Il paese è molto vicino a Catania, solo 9 km, ed è facilmente
raggiungibile anche con l'autobus, quindi se soggiornate nel capoluogo non
perdetevi la visita della suggestiva Aci Castello e trascorrerete qui una
splendida giornata nella natura, sulla spiaggia di lava o sui pontili di legno che
vengono montati durante l'estate. Potrete godere del mare, nuotare prendere
il sole e fare immersioni ma anche semplicemente passeggiare nelle vie del
paese che
sboccano a mare. Suggestivo è perdersi nelle stradine interne tra lavori
settecenteschi in pietra lavica, alberi secolari e viuzze strette.

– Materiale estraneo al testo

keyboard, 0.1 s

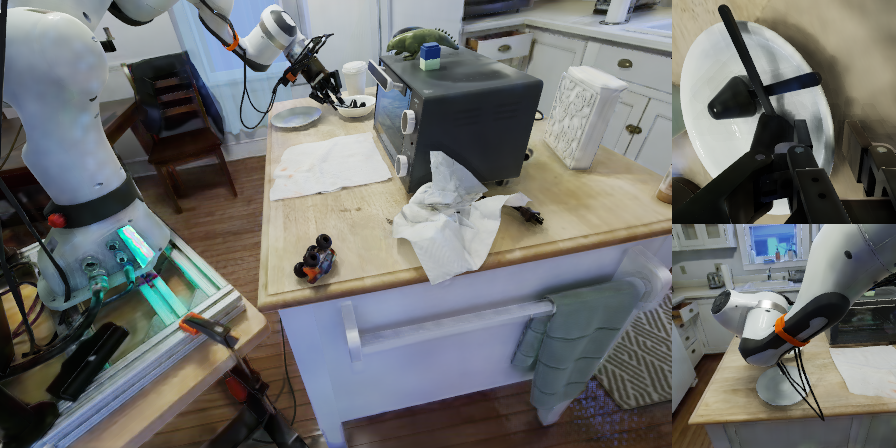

Camminando, alzando lo sguardo al castello viene da ripensare al passato importante di questo luogo,
ai re siciliani che hanno fatto proclami nelle stanze del castello, agli
aragonesi che hanno combattuto per averlo, ai tempi in cui il maniero fu una
prigione.
Il
mare è certo la prima attrazione di Aci Castello, pensate che questo paesaggio costituito dal castello e dal
litorale,
punteggiato di limoni, agavi e palme, è uno degli angoli di Sicilia più
ritratti dagli artisti e pertanto più famosi anche all'estero. Per noi
italiani queste zone sono familiari per l'ambientazione che Giovanni Verga
qui dette ai suoi celebri Malavoglia, in particolare nella vicina
Acitrezza.
Ma torniamo alla storia del
castello normanno. Non dovete immaginarvi un
castello rinascimentale ma un castello risalente al Medioevo, che spartano e
massiccio sovrasta il mare minaccioso. La struttura fu costruita su una
roccia emersa durante le antiche eruzioni vulcaniche dell'Etna, risale
precisamente al
1076 ed è di origine normanna. La struttura è davvero ben
conservata considerando tutti gli assalti che ha subito, le eruzioni
vulcaniche che l'hanno assediata e gli scampati pericoli della Seconda
guerra mondiale.
Nel comune di Aci
Castello si trova una particolare area protetta costituita
da isole e i faraglionidi origine vulcanica che si trovano a poca distanza
dalla costa: sono gli Scogli dei ciclopi, frammenti alti fino a 70 m
costituiti da prismi di basalto. L'area protetta e grande oltre 600
ettari ed è celebre con il nome di litorale dei Ciclopi,
Ricchissima
di odori, sapori e colori, la cucina locale ha attinto dalle
tradizioni gastronomiche dei diversi popoli che hanno vissuto, e spesso
convissuto felicemente, in questa terra: arabi, normanni, francesi,
spagnoli. Prelibati ovviamente i frutti del mare, pesci, molluschi e
crostacei. Tra i piatti più gustosi l'insalata di frutti di mare, il
carpaccio di pesce spada, il carpaccio di alici e quello di gamberi, gli
spaghetti al nero di seppia; sempre ottimo e fresco il pesce alla griglia.
Annaffiate tutto con ottimi vini locali doc e terminate con i
dolci: gelati, granite guarnite con panna montata a mano (da veri
intenditori) i cannoli siciliani e la cascatelle di ricotta.
Vicinissimo a Aci Castello sorge Acitrezza, è il paese in cui Giovanni
Verga ambientò il famoso romanzo dei Malavoglia (1881) e nel quale, nel 1948,
fu girato il film La terra
trema di Luchino Visconti e Antonio Pietrangeli.
Questo film è considerato un capolavoro del neorealismo
italiano e fu realizzato impiegando come attori gli abitanti del luogo.
Molti anziani ne parlano ancora volentieri.
Nei dintorni da visitare certamente l'Etna, il maggior richiamo turistico
dell'intera Sicilia, il vulcano attivo più grande d'Europa, alto oltre 3000
metri. Il vulcano e le sue pendici fanno parte di un parco nazionale, il parco
naturale dell'Etna, istituito nel 1987 per tutelare la natura di questa
zona e la grande varietà di ambienti naturali che la contraddistinguono;
pensate qui si passa dai boschi alpini ai deserti lavici.